“He had been in really bad shape for at least two weeks,” Ammons said, “like at death’s door.”
Chavez-Alvarez’s death underscored the dangers posed by the coronavirus in closely congregated Immigration and Customs Enforcement facilities. In a complaint filed last week, a whistleblower and several advocacy groups said another ICE facility, the Irwin County Detention Center in Ocilla, had failed to protect both detainees and employees from the virus.
The same complaint alleged that several detainees had undergone gynecological procedures, including hysterectomies, without their consent. Some of the same women were punished earlier this year for calling attention to the coronavirus threat, advocates said.

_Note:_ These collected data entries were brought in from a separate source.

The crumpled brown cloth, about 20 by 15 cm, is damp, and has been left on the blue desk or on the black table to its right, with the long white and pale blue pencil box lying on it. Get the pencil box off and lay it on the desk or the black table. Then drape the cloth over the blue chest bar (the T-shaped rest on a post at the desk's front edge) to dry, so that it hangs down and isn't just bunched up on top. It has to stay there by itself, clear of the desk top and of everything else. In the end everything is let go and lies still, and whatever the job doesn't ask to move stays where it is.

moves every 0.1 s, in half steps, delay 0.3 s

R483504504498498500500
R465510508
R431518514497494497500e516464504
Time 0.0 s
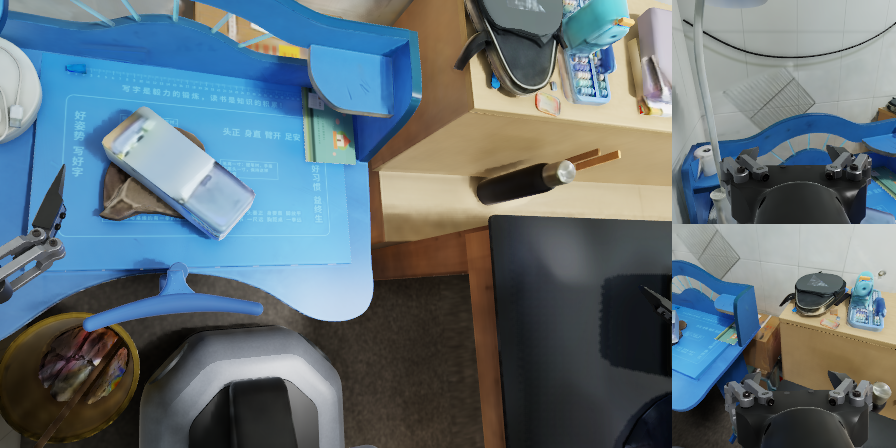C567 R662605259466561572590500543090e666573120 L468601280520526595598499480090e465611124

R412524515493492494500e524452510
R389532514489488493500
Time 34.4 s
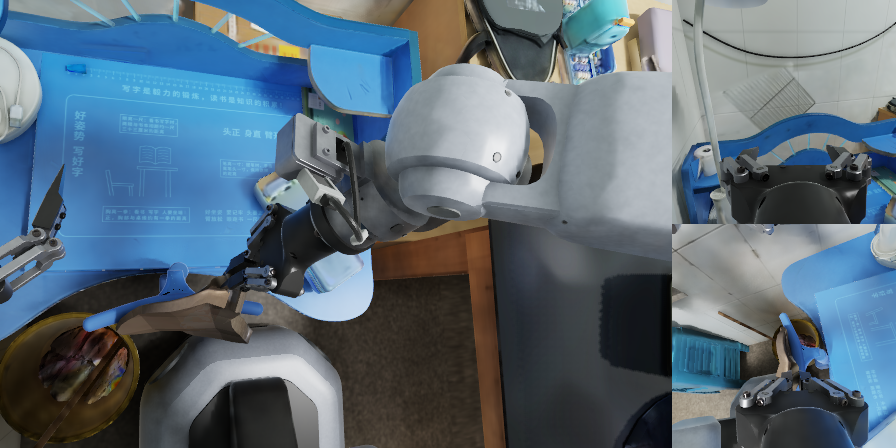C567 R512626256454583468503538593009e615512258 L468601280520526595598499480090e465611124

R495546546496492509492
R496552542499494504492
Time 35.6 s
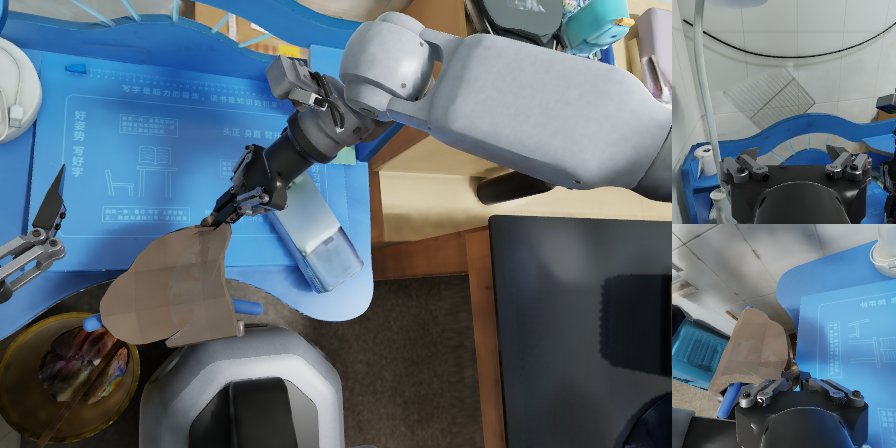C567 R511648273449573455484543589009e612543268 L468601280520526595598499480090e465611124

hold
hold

In April, nine women spoke about COVID-19 at Irwin on a recording captured from a video conferencing system that allows detainees to communicate with lawyers and relatives.
“We’re very afraid of being incarcerated here and dying here,” one detainee said. Like the others, she was visible on camera but not identified by name.
Another woman said she had been the first Irwin detainee to contract the virus. But at the facility’s medical clinic, “they simply dismissed me,” she said. “They said, ‘You’re fine, go back to your cell.’”
A third detainee, fighting tears, held a hand-lettered sign asking for protection. “We’re scared,” she said. “My God, we’re scared.”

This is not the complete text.